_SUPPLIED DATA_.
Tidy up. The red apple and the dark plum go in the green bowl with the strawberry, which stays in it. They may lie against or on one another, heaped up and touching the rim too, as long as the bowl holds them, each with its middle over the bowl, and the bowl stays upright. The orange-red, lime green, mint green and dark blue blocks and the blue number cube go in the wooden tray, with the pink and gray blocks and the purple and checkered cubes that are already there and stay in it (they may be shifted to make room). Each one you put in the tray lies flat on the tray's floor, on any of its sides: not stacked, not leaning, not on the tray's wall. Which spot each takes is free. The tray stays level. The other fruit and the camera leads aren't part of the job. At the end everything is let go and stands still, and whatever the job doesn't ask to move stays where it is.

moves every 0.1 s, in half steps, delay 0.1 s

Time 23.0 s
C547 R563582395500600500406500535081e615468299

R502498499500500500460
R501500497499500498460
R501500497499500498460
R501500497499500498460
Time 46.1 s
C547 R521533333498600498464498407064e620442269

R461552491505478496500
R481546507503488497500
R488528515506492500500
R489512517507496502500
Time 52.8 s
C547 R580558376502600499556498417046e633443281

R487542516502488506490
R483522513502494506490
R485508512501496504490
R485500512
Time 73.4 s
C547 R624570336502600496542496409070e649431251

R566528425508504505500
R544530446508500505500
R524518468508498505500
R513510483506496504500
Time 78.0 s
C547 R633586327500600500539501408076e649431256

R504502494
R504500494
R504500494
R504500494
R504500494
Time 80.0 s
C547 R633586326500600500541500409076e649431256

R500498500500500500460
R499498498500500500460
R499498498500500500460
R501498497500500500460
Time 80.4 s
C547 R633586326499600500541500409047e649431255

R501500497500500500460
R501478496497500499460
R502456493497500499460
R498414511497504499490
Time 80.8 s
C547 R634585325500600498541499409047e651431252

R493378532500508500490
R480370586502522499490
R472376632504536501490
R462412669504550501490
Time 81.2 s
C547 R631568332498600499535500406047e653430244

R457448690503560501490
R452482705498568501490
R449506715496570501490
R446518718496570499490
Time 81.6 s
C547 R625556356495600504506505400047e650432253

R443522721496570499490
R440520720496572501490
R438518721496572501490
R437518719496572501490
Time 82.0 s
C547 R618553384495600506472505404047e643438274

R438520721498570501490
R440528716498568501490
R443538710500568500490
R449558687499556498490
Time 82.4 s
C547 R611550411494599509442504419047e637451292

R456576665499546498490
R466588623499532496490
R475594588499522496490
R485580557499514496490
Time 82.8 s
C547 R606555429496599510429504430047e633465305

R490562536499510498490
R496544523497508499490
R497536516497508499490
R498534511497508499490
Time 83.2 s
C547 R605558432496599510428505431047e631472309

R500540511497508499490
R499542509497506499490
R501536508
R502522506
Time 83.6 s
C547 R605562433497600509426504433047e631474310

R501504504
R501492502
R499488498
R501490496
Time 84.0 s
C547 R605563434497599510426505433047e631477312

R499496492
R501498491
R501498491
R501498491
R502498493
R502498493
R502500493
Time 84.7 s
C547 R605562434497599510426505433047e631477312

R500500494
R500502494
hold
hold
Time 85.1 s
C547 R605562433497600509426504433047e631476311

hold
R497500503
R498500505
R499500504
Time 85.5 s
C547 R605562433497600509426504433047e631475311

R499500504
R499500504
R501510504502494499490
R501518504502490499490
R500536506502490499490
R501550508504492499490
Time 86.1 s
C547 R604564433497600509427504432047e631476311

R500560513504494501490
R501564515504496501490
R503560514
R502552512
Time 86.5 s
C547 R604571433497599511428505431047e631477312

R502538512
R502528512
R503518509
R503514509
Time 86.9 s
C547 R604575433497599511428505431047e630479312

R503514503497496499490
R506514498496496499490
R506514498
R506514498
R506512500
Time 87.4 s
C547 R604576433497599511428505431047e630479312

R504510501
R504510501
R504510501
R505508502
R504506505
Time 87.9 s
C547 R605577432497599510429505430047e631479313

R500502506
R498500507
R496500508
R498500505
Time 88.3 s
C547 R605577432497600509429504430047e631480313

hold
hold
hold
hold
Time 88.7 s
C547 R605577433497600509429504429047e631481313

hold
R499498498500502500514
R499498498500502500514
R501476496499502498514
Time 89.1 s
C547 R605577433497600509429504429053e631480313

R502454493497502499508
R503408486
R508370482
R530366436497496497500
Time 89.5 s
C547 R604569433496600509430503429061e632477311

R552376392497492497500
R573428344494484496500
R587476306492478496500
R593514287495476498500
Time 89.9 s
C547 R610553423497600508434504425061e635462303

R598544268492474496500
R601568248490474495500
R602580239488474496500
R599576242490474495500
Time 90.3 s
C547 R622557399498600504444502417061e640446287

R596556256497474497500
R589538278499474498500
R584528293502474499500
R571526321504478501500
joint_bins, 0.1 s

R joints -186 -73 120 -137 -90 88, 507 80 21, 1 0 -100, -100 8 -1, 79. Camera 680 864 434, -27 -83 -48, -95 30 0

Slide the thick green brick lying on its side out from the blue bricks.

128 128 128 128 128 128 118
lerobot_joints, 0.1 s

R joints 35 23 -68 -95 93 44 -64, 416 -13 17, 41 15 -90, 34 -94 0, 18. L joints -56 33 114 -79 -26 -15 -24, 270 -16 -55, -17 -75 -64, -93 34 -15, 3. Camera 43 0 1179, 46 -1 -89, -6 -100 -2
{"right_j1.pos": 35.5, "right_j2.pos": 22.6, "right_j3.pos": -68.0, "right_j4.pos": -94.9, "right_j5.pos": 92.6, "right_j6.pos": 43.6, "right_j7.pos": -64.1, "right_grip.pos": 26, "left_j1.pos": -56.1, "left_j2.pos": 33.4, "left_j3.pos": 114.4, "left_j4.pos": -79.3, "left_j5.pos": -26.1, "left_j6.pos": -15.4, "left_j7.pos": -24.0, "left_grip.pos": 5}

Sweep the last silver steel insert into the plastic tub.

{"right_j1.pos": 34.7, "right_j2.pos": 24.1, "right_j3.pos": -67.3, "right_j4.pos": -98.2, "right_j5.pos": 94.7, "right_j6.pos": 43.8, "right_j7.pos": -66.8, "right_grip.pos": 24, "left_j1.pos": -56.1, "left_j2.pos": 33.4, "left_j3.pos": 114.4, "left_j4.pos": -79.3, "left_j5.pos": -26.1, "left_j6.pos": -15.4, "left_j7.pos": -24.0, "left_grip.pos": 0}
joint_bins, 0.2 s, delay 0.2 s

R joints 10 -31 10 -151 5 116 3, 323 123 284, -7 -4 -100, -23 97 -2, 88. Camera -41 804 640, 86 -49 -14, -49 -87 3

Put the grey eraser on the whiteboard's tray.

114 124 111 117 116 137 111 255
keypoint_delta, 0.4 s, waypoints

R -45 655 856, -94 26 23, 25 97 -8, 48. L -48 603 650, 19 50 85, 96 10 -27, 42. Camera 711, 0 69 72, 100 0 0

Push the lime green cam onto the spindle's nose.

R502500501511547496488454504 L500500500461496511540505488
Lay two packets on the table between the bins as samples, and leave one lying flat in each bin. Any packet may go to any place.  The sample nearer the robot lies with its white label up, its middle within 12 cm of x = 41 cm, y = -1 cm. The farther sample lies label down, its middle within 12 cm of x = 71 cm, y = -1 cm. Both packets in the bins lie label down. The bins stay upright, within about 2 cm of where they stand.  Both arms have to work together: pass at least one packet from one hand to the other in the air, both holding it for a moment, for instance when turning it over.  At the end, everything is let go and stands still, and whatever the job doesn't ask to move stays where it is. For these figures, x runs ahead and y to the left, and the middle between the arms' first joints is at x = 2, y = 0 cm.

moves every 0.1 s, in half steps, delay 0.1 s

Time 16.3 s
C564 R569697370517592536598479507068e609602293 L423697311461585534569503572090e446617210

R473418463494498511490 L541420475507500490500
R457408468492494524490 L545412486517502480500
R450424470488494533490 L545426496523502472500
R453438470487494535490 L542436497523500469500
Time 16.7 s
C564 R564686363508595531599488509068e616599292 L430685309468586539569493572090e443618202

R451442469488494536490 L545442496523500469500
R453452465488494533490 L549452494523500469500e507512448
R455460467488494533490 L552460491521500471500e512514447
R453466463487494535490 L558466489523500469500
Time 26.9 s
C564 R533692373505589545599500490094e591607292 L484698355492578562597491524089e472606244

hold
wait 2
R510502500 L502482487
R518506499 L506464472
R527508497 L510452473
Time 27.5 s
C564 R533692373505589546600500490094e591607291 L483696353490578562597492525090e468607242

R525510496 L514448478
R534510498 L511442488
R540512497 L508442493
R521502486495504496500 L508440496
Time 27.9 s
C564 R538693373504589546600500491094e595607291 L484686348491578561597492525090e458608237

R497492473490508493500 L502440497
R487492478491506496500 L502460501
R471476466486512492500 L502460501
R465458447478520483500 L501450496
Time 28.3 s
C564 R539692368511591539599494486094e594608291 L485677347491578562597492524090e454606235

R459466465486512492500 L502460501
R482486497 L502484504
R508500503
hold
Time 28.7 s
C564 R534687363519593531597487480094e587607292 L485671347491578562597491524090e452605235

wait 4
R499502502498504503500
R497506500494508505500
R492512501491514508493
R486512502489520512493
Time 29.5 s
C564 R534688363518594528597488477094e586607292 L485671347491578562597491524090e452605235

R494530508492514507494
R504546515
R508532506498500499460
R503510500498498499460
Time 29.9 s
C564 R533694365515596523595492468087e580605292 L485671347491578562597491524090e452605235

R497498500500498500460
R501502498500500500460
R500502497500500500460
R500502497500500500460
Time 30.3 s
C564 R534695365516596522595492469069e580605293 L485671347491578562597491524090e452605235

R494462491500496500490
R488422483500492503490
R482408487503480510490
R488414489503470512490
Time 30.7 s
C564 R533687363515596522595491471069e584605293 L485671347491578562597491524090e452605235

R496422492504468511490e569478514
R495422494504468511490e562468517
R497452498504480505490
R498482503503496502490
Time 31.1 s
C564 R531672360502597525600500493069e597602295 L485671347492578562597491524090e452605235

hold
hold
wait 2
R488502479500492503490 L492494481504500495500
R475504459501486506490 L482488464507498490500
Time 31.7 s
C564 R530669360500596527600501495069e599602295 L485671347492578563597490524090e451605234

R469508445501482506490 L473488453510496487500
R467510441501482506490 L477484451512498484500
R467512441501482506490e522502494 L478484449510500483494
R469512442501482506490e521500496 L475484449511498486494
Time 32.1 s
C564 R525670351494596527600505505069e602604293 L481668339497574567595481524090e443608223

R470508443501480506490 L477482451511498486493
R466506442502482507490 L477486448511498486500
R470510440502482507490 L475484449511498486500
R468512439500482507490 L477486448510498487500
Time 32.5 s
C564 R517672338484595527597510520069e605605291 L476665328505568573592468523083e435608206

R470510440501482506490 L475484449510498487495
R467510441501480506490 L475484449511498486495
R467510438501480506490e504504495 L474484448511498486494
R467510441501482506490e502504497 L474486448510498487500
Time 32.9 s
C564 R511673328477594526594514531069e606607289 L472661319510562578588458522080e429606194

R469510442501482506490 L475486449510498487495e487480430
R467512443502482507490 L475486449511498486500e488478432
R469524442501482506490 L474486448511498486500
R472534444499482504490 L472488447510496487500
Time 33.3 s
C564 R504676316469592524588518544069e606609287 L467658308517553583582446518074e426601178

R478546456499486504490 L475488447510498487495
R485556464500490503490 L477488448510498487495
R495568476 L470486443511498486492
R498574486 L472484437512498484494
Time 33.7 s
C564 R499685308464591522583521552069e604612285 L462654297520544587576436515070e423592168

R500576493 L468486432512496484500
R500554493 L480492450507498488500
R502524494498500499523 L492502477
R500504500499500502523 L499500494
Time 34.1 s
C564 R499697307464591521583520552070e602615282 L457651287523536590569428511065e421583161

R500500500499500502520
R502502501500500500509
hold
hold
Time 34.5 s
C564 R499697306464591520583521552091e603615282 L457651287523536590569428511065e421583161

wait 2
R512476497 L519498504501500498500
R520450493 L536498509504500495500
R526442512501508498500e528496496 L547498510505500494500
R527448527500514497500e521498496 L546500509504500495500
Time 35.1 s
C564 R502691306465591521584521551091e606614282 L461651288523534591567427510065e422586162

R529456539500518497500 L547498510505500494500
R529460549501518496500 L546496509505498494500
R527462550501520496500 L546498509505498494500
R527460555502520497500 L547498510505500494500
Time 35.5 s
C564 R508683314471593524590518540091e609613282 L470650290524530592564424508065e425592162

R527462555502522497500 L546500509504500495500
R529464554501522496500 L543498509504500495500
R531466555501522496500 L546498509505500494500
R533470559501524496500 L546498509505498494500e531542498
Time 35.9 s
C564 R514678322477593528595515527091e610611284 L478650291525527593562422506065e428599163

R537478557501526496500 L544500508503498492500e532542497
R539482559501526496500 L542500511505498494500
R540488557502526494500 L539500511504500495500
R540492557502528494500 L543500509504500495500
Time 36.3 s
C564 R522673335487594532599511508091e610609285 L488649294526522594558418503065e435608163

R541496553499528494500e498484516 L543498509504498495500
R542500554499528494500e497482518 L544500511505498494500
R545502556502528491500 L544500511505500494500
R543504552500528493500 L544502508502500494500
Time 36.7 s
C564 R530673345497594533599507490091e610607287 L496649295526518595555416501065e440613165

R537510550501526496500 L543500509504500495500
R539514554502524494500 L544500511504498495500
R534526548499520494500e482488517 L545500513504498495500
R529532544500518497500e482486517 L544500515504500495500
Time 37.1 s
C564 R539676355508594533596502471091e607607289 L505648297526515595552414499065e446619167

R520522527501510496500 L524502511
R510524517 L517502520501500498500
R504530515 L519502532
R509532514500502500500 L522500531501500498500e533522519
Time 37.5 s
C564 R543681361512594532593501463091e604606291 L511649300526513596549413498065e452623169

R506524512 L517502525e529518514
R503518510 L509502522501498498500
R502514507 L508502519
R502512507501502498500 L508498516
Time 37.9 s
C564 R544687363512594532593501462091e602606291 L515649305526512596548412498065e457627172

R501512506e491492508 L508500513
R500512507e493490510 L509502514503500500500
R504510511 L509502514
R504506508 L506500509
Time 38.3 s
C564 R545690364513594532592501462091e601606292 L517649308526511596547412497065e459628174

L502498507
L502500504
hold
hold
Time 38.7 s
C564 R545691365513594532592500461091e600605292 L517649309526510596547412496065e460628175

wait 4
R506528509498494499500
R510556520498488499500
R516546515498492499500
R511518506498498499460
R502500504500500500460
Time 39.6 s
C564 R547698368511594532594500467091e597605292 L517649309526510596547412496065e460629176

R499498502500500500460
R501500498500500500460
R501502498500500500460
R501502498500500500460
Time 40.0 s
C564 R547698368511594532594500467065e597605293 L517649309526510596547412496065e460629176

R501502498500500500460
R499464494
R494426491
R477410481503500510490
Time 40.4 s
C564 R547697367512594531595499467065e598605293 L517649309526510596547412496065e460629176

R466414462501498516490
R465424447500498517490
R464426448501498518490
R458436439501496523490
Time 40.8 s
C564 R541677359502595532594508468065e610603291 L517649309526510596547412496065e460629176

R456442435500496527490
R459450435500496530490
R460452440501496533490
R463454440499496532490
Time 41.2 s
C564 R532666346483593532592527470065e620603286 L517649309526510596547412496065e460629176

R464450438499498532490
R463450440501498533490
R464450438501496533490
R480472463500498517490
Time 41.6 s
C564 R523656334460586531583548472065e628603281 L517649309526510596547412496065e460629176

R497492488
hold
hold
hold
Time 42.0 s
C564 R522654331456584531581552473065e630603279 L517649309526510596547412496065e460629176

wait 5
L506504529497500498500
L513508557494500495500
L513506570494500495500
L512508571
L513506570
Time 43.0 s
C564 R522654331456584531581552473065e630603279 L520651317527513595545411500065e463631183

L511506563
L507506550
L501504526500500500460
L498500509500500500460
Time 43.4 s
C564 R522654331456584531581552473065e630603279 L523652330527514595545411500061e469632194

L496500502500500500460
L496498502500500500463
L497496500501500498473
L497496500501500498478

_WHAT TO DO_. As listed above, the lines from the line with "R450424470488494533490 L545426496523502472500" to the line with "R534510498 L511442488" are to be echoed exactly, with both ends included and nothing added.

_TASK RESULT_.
R450424470488494533490 L545426496523502472500
R453438470487494535490 L542436497523500469500
Time 16.7 s
C564 R564686363508595531599488509068e616599292 L430685309468586539569493572090e443618202

R451442469488494536490 L545442496523500469500
R453452465488494533490 L549452494523500469500e507512448
R455460467488494533490 L552460491521500471500e512514447
R453466463487494535490 L558466489523500469500
Time 26.9 s
C564 R533692373505589545599500490094e591607292 L484698355492578562597491524089e472606244

hold
wait 2
R510502500 L502482487
R518506499 L506464472
R527508497 L510452473
Time 27.5 s
C564 R533692373505589546600500490094e591607291 L483696353490578562597492525090e468607242

R525510496 L514448478
R534510498 L511442488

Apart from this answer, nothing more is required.